10. Tegen deze achtergrond overweegt de rechtbank ten aanzien van de evenredigheid van de aan eiser opgelegde boete als volgt. De onderhavige schending door eiser van de inlichtingenverplichting is naar het oordeel van de rechtbank een als ernstig te kwalificeren overtreding, aangezien eiser heeft nagelaten gegevens te melden die van wezenlijk belang zijn voor het (voort)bestaan van zijn aanspraak op een uitkering. Door dit nalaten heeft verweerder aan eiser een maand lang uitkering doorbetaald, waarop eiser geen recht had. De rechtbank acht verder op basis van de gedingstukken en het verhandelde ter zitting het volgende relevant voor het aan eiser te maken verwijt. Eiser wist of had op verschillende momenten kunnen en moeten weten dat verweerder niet op de hoogte was van de eerdere ingangsdatum van zijn dienstbetrekking en dat hij in de maand januari 2013 ten onrechte WW uitkering ontving. In geen van deze momenten heeft eiser echter aanleiding gezien contact op te nemen met verweerder om een en ander recht te zetten. Dat was in elk geval op de momenten dat hij de betalingen van verweerder over januari 2013 ontving en op de momenten dat hij de betalingsspecificaties daarvan van verweerder ontving, op 29 januari 2013 en 28 februari 2013. Ook kon de inhoud van het besluit van 26 februari 2013, waarin verweerder aangeeft de WW-uitkering per 4 februari 2013 te hebben beëindigd voor eiser aanleiding zijn contact op te nemen met verweerder. De stelling van eiser dat hij dacht dat het bedrag, dat in twee afzonderlijke betalingen aan hem is overgemaakt, onder meer de eindafrekening van het vakantiegeld bedroeg, acht de rechtbank niet aannemelijk. Uit de betalingsspecificaties die verweerder aan eiser heeft toegestuurd blijkt immers dat het gaat om twee reguliere uitkeringsbetalingen. Dat eiser die specificaties – mogelijk – niet heeft geopend, zoals hij ter zitting verklaarde, komt voor zijn risico. Het lag op de weg van eiser om, als er onduidelijkheid bestond over het karakter van de betalingen, opheldering te vragen bij verweerder. Hij heeft echter uitkeringsbetalingen van verweerder ontvangen over een periode waarvan hij wist dat hij er geen recht op had en heeft daarop geen enkele actie ondernomen. Voor het aannemen van een lagere mate van verwijtbaarheid dan grove schuld bestaan gelet op bovenstaande geen aanknopingspunten.
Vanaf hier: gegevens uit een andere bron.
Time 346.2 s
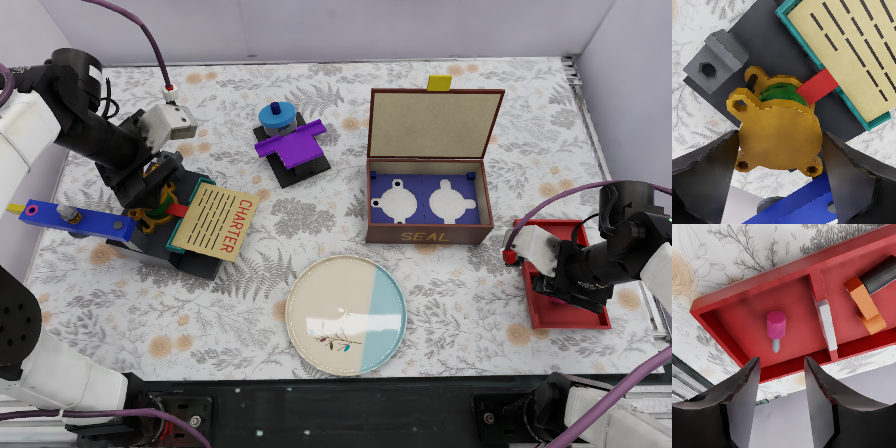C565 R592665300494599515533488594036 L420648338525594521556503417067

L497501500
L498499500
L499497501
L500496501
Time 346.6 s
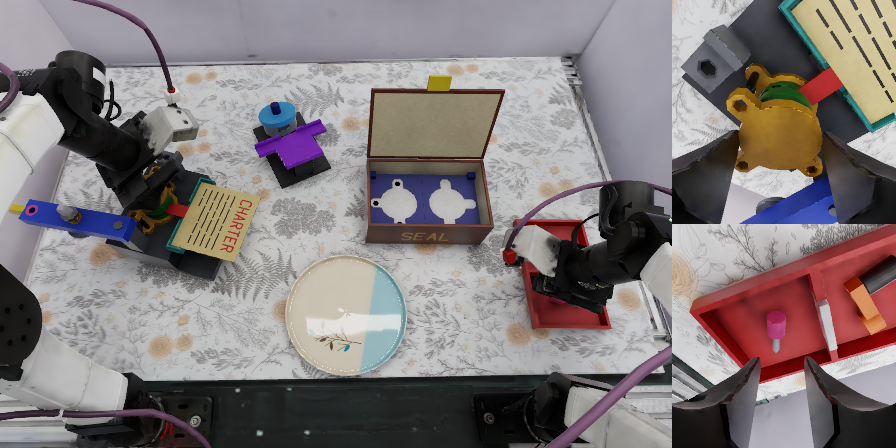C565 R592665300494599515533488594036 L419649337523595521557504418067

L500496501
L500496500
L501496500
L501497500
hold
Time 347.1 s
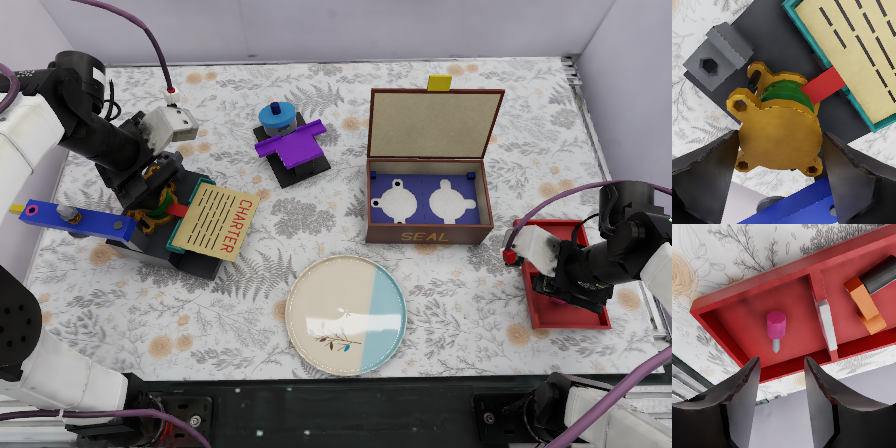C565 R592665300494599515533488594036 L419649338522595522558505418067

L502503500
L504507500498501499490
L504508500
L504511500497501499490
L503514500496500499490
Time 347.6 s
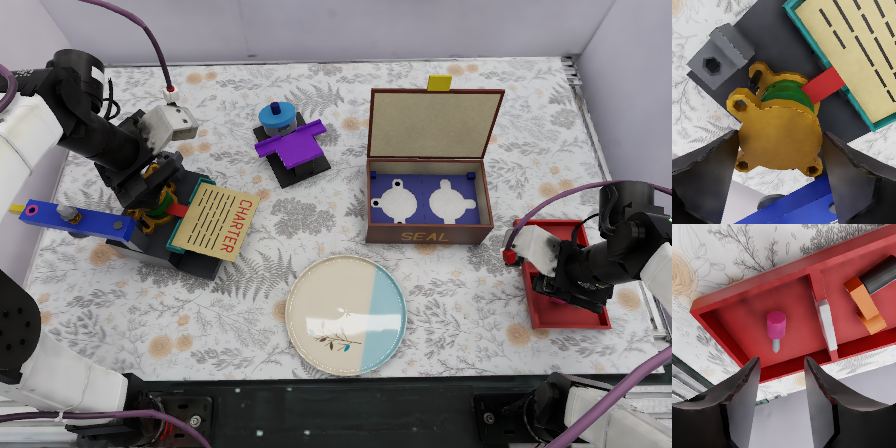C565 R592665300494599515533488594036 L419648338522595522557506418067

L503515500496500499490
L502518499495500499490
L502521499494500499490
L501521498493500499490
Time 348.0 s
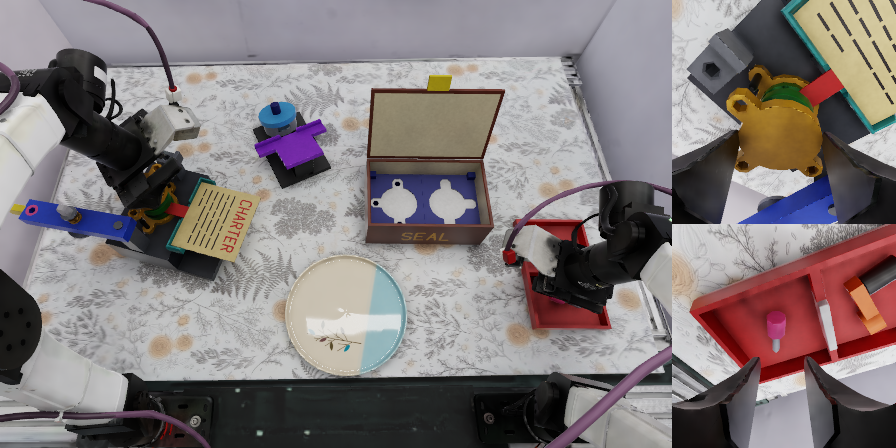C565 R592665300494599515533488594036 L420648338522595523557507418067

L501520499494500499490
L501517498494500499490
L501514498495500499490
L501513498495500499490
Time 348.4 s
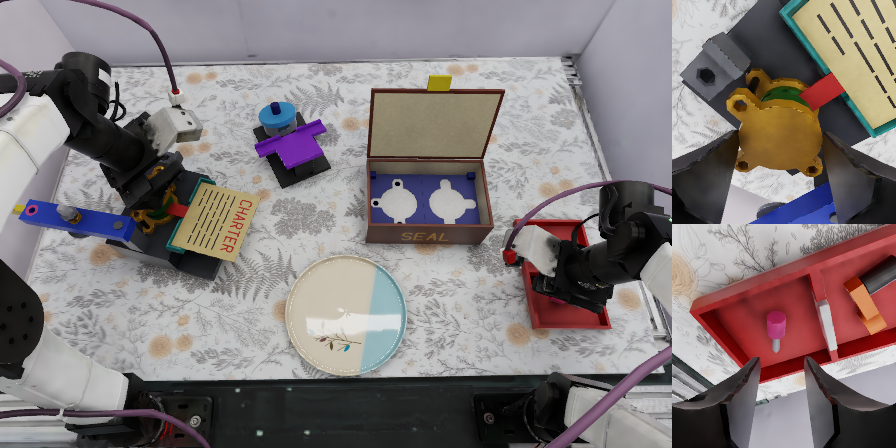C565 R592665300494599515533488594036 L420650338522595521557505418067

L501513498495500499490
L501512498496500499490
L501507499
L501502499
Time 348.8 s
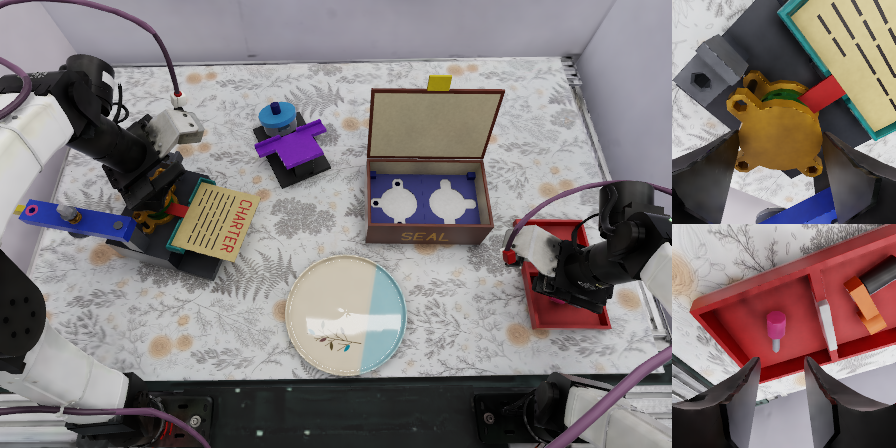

11. Tussen partijen is de hoogte van het – aan de boete ten grondslag gelegde – benadelingsbedrag niet in geschil. Hierboven is al vastgesteld dat verweerder de boete heeft gebaseerd op 75% van het benadelingsbedrag. Gelet op het oordeel van de rechtbank dat er sprake is van grove schuld bij eiser, past in beginsel een boete van 75% van het benadelingsbedrag, dus € 2.530,- (met toepassing van de afrondingsregel van artikel 2, tweede lid, van het Boetebesluit socialezekerheidswetten) bij dit verwijt. Eiser heeft ter zitting weliswaar gesteld dat hij de terugvordering en de boete niet kan betalen en een beroep moet doen op geleend geld, maar eiser heeft nagelaten zijn gestelde slechte financiële situatie te onderbouwen, hetgeen wel noodzakelijk is voor een geslaagd beroep op verminderde draagkracht (zie het arrest van de Hoge Raad van 28 mei 2014, ECLI:NL:HR:2014:685). Andere omstandigheden die tot een lagere boete aanleiding moeten geven zijn gesteld noch gebleken. Het opleggen van de boete van € 2.530,- acht de rechtbank daarom passend. De beroepsgrond slaagt niet. 12. Gelet op het voorgaande heeft verweerder terecht de boete opgelegd. De hoogte van de boete acht de rechtbank evenredig aan de ernst van de overtreding, de mate van verwijtbaarheid en de door eiser aangevoerde (persoonlijke) omstandigheden.
13. Het beroep is ongegrond. Voor een proceskostenveroordeling bestaat geen aanleiding.